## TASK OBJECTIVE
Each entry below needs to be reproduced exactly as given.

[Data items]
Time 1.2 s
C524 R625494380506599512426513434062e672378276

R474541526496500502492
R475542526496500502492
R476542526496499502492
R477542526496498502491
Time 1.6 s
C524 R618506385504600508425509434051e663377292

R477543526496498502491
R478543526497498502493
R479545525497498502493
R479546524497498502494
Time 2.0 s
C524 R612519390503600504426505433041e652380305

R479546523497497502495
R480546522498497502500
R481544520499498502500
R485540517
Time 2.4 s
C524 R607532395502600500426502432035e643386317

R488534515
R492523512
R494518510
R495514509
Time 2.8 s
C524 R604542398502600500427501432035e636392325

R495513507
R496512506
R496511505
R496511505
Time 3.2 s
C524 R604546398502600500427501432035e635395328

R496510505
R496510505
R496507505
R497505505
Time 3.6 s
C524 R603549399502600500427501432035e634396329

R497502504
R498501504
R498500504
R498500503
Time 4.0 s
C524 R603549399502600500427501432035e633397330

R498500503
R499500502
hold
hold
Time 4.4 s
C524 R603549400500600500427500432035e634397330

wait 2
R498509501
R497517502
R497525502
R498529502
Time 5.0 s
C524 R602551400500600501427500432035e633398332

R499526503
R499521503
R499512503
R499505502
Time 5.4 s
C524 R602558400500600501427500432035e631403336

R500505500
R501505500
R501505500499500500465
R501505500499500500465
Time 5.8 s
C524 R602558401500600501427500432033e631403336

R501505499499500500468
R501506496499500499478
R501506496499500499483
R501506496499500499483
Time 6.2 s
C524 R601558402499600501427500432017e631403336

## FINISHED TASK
Time 1.2 s
C524 R625494380506599512426513434062e672378276

R474541526496500502492
R475542526496500502492
R476542526496499502492
R477542526496498502491
Time 1.6 s
C524 R618506385504600508425509434051e663377292

R477543526496498502491
R478543526497498502493
R479545525497498502493
R479546524497498502494
Time 2.0 s
C524 R612519390503600504426505433041e652380305

R479546523497497502495
R480546522498497502500
R481544520499498502500
R485540517
Time 2.4 s
C524 R607532395502600500426502432035e643386317

R488534515
R492523512
R494518510
R495514509
Time 2.8 s
C524 R604542398502600500427501432035e636392325

R495513507
R496512506
R496511505
R496511505
Time 3.2 s
C524 R604546398502600500427501432035e635395328

R496510505
R496510505
R496507505
R497505505
Time 3.6 s
C524 R603549399502600500427501432035e634396329

R497502504
R498501504
R498500504
R498500503
Time 4.0 s
C524 R603549399502600500427501432035e633397330

R498500503
R499500502
hold
hold
Time 4.4 s
C524 R603549400500600500427500432035e634397330

wait 2
R498509501
R497517502
R497525502
R498529502
Time 5.0 s
C524 R602551400500600501427500432035e633398332

R499526503
R499521503
R499512503
R499505502
Time 5.4 s
C524 R602558400500600501427500432035e631403336

R500505500
R501505500
R501505500499500500465
R501505500499500500465
Time 5.8 s
C524 R602558401500600501427500432033e631403336

R501505499499500500468
R501506496499500499478
R501506496499500499483
R501506496499500499483
Time 6.2 s
C524 R601558402499600501427500432017e631403336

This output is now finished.